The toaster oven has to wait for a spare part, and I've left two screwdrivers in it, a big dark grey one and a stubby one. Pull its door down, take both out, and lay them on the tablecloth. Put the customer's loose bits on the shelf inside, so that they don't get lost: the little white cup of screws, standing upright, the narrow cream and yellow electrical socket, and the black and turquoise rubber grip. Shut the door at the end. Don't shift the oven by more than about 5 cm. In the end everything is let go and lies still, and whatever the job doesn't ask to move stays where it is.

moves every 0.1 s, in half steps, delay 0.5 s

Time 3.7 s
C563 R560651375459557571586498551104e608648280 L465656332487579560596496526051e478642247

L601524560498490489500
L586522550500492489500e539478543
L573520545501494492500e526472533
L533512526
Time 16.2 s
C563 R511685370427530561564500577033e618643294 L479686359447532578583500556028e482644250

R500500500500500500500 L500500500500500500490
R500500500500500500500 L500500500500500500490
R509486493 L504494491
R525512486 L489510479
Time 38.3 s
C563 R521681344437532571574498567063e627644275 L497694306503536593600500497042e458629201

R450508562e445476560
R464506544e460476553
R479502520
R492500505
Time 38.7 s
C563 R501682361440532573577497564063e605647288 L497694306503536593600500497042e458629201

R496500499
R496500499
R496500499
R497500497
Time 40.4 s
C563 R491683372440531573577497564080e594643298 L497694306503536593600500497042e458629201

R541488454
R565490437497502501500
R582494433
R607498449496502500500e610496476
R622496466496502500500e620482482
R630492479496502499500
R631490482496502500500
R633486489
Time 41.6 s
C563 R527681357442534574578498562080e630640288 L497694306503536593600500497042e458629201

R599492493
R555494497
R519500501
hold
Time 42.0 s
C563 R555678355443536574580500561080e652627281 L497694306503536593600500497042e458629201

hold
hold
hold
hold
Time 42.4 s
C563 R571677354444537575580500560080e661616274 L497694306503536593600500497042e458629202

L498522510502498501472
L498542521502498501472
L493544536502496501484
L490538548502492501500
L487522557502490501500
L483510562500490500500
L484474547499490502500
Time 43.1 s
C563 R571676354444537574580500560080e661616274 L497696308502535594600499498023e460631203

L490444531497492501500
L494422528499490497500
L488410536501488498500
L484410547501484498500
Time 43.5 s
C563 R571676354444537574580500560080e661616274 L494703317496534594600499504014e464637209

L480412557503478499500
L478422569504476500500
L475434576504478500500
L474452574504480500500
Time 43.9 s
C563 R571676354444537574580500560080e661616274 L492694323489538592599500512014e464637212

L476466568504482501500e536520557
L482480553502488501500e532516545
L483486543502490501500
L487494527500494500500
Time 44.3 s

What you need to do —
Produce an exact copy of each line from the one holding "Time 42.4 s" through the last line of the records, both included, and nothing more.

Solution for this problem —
Time 42.4 s
C563 R571677354444537575580500560080e661616274 L497694306503536593600500497042e458629202

L498522510502498501472
L498542521502498501472
L493544536502496501484
L490538548502492501500
L487522557502490501500
L483510562500490500500
L484474547499490502500
Time 43.1 s
C563 R571676354444537574580500560080e661616274 L497696308502535594600499498023e460631203

L490444531497492501500
L494422528499490497500
L488410536501488498500
L484410547501484498500
Time 43.5 s
C563 R571676354444537574580500560080e661616274 L494703317496534594600499504014e464637209

L480412557503478499500
L478422569504476500500
L475434576504478500500
L474452574504480500500
Time 43.9 s
C563 R571676354444537574580500560080e661616274 L492694323489538592599500512014e464637212

L476466568504482501500e536520557
L482480553502488501500e532516545
L483486543502490501500
L487494527500494500500
Time 44.3 s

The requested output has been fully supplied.